Richard Holland wrote:
> The problem lies in SimpleRichSequenceBuilder:
>
> public void addSymbols(Alphabet alpha, Symbol[] syms, int start, int
> length) throws IllegalAlphabetException {
> if (this.symbols==null) {
> if (threshold<=0) {
> this.symbols = new ChunkedSymbolListFactory(this.factory);
> } else {
> this.symbols = new
> ChunkedSymbolListFactory(this.factory,threshold);
> }
> }
> this.symbols.addSymbols(alpha, syms, start, length);
> }
>
> The references to ChunkedSymbolListFactory are causing the problem.
> ChunkedSymbolListFactory is supposed to perform the threshold
> checking/factory selection. However it is also applying a further layer
> of abstraction which forces all symbol lists for sequences over 16k
> (1<<14) long to be ChunkedSymbolLists, regardless of the factory
> specified - the factory only specifies what the constituent sequences
> are within the ChunkedSymbolList.
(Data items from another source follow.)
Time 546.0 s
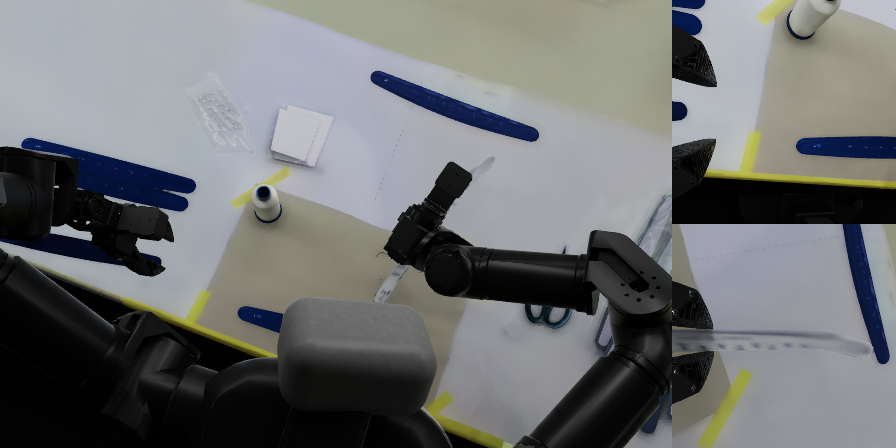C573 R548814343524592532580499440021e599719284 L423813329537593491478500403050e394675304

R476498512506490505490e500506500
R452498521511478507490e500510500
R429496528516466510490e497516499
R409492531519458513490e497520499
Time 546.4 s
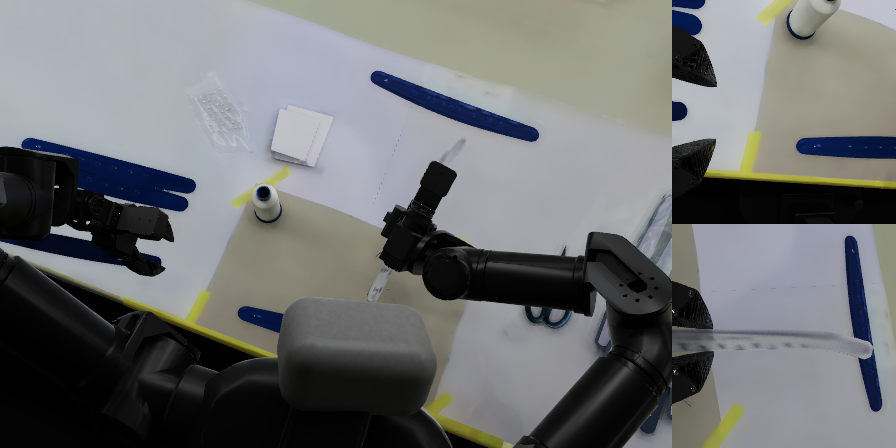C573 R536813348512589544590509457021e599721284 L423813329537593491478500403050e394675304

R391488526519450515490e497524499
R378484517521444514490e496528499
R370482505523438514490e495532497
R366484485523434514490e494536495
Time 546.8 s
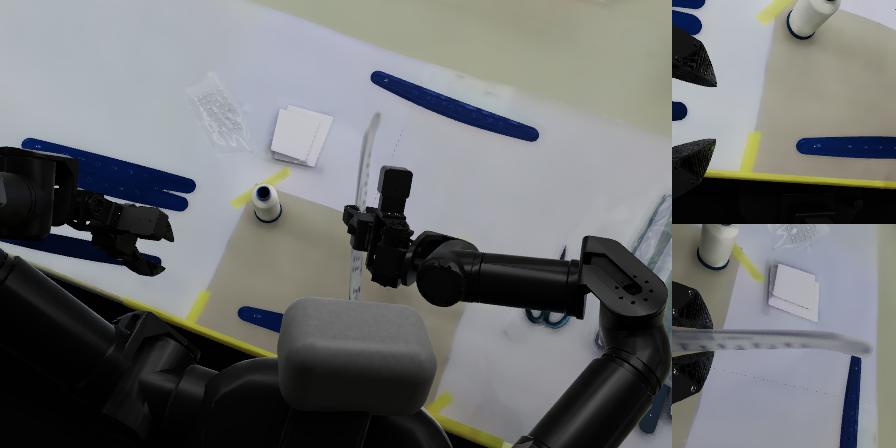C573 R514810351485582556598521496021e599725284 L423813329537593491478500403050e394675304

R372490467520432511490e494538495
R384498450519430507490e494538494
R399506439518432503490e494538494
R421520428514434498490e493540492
ChunkedSymbolList is immutable so will
> not allow edits even if its constituents are mutable. However if your
> sequence is less than 16k long, it behaves properly and you will get the
> type of sequence you asked for (SimpleSymbolList below the threshold,
> whatever you specify above it - SimpleSymbolList also happens to be the
> only SymbolList implementation in BioJava that is actually mutable at
> present.)
>
> As the older thread describes, ChunkedSymbolList and its Factory are
> very embedded into the core of BioJava and are hard to change - it could
> break all kinds of things. Therefore the only real solution for now is
> to temporarily modify your local copy so that inside ChunkedSymbolList,
> you change the CHUNK_SIZE to something much larger than 1<<14.
>
> thanks,
> Richard
>
> Ian Yi-Feng Chang wrote:
>> Dear All,
>> I've a problem while editing a richsequence.
>> and got this exception:
>> Exception in thread "main" org.biojava.utils.ChangeVetoException:
>> AbstractSymbolList is immutable
>> at org.biojava.bio.symbol.AbstractSymbolList.edit(AbstractSymbolList.java:113)
>>
>> at org.biojavax.bio.seq.DummyRichSequenceHandler.edit(DummyRichSequenceHandler.java:31)
>> at org.biojavax.bio.seq.ThinRichSequence.edit(ThinRichSequence.java:163)
>> at gizmo.tools.GBKCurator.main(GBKCurator.java:176)
>>
>> I trace this problem in this mailing list and find a latest thread
>> in** *Wed Feb 20 21:33:39 EST 2008*
>>
>> However, I still have no idea how to
>>
>> Here is the solution (from the JavaDoc)
>>
>>
>> SimpleRichSequenceBuilderFactory public
>> SimpleRichSequenceBuilderFactory(SymbolListFactory fact, int threshold)
>> Creates a new instance of SimpleRichSequenceBuilderFactory that uses
>> a specified factory for SymbolLists longer than a specified length.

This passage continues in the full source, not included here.